There is also some info here: https://dagster.io/blog/dagster-airflow

Aug 16 '21 10:08 ricardogaspar2

@ash, @josh-fell and I had a chat about this. One approach that may work out is having a output.return_value, where [] get recorded in the XcomArg instead of changing the key.

Basically essentially output.return_value['outer']['inner'] == XComArg(key="return_value", path=["outer", "inner"]).

(@ash please correct me if I misunderstood).

Jan 21 '23 00:01 jedcunningham

That's correct. To expand on it a bit more.

Right now on XComArg we have a __getitem__ which changes they key we use. I'm proposing we add a __getattr__ to XComArg that changes the "mode" that XCom arg operates in.

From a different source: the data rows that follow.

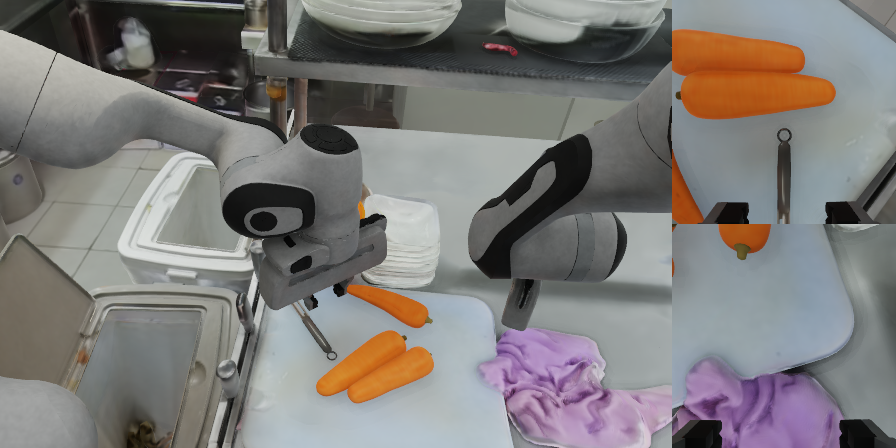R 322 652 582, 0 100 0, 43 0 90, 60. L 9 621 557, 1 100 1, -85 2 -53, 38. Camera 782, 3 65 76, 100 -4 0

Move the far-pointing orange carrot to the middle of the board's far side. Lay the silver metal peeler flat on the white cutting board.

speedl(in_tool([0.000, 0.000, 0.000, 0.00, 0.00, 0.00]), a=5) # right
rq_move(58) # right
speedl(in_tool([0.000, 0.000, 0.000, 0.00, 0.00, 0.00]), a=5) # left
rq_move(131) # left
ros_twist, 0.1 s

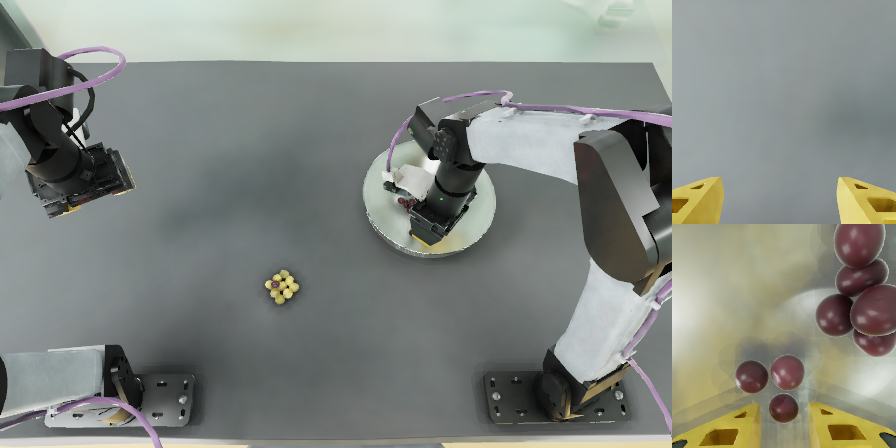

In short something like this (self.mode is a new field):

    def __getitem__(self, item: str) -> XComArg:
        """Implements xcomresult['some_result_key']"""
        if not isinstance(item, str):
            raise ValueError(f"XComArg only supports str lookup, received {type(item).__name__}")
        if self.mode == Mode.KEY:
            return PlainXComArg(operator=self.operator, key=item)
        else:
            return PlainXComArg(operator=self.operator, key=item, path=self.path + [item])
            
    def __getattr__(self, key: str) -> XComArg:
        if self.mode != Mode.KEY:
            raise RuntimeError(f'Cannot get an attribute ({key!r}) on XComArg except at the top level")
        return PlainXComArg(operator=self.operator, key=key, path=[], mode=Mode.ITEM)

And then some changes in the resolve function go get the right value out at render time. And double check it'll all work right in the zip/map path for XComArg too.

Jan 21 '23 22:01 ashb

Can someone tell me what the more elegant alternative is? I just want to expand over a list that's locked in an xcom multiple-output dict.

@task
def task_get_item_from_dict_because_airflow(dictionary: dict, key: str):
    return dictionary[key]

May 03 '24 15:05 natewarr